2. Context-Aware Retrieval
---------------------------

During prompt building (``PromptAssembler`` in ``brain/prompt_builder/`` package with caching):

- User's query is embedded
- RAG retrieves the top K most relevant specialist FAQs (with caching for frequent queries)
- Retrieved docs are injected into the prompt before specialist execution
- This provides **just-in-time** specialist guidance instead of static instructions

3. FAQ Entry Types
------------------

The system generates multiple FAQ types:

**Overview FAQ:**

.. code-block:: text

   Q: What specialist capabilities are available?
   A: Ada has 2 specialist capabilities integrated: 🎧 media, 📄 ocr. 
      These can be invoked mid-conversation using SPECIALIST_REQUEST[name:{params}] syntax...

**Per-Specialist Capability FAQ:**

.. code-block:: text

   Q: What does the ocr specialist do?
   A: Extract text from images using Tesseract OCR (Priority: HIGH, Icon: 📄)

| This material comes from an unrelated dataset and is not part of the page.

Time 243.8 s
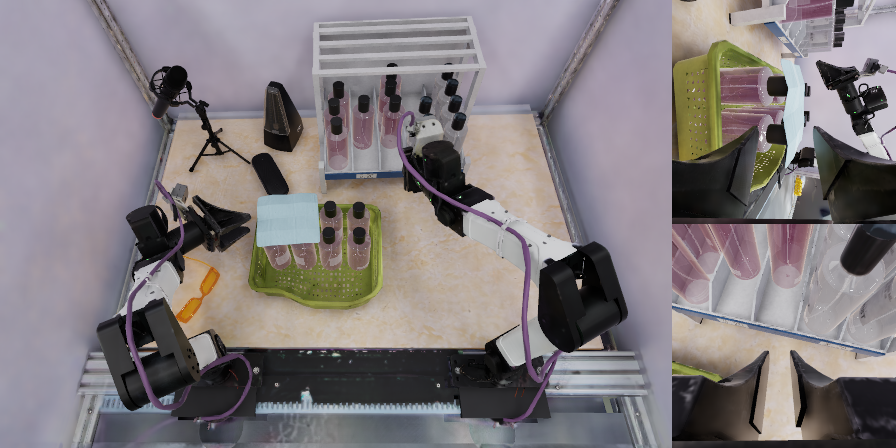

**Per-Specialist Syntax FAQ:**

.. code-block:: text

   Q: How do I invoke the ocr specialist?
   A: Use the syntax SPECIALIST_REQUEST[ocr:{}] in your response. I will detect this pattern, 
      pause generation, execute the specialist, and resume with enriched context.

**Usage Pattern FAQs:**

- When to use specialists
- Chaining multiple specialists
- How pause/resume works

Configuration
=============

Enable/Disable RAG Docs
-----------------------

.. code-block:: bash

   SPECIALIST_RAG_DOCS=true  # Use dynamic RAG retrieval (default)
   SPECIALIST_RAG_DOCS=false # Use static SPECIALIST_INSTRUCTIONS only

Set in ``brain/config.py``:

.. code-block:: python

   SPECIALIST_RAG_DOCS = os.getenv("SPECIALIST_RAG_DOCS", "true").lower() == "true"

Retrieval Count
---------------

In the prompt building system, specialist docs retrieve 2 FAQs by default:

.. code-block:: python

   specialist_docs = get_relevant_specialist_docs(user_prompt, rag_store, k=2)

Benefits
========

1. Context-Aware Guidance
--------------------------

- User asks "can you analyze this image?" → OCR/vision docs retrieved
- User asks "what's playing?" → Media specialist docs retrieved
- Irrelevant specialists don't clutter the prompt

2. Automatic Updates
---------------------

- Add a new specialist → FAQ entries auto-generated on next startup
- Modify specialist capability → Updated in RAG automatically
- No manual prompt engineering required

3. Token Efficiency
-------------------

- Static ``SPECIALIST_INSTRUCTIONS`` = ~300 tokens always present
- Dynamic RAG retrieval = ~100-200 tokens only when relevant
- Reduces prompt bloat for non-specialist queries

4. Semantic Matching
---------------------

- User query: "What can you see in this photo?"
- RAG retrieves: OCR + vision specialist documentation
- LLM learns specialist syntax contextually

Implementation Files
====================

brain/specialists/specialist_docs.py
------------------------------------

- ``sync_specialist_docs_to_faq()`` - Generate FAQ entries from all specialists
- ``get_relevant_specialist_docs()`` - Retrieve relevant docs for a query

brain/app.py (lifespan)
-----------------------

.. code-block:: python

   # Sync specialist documentation to FAQ system
   if rag_store is not None:
       doc_count = sync_specialist_docs_to_faq(rag_store)
       print(f"[BRAIN] Synced {doc_count} specialist FAQ entries to RAG")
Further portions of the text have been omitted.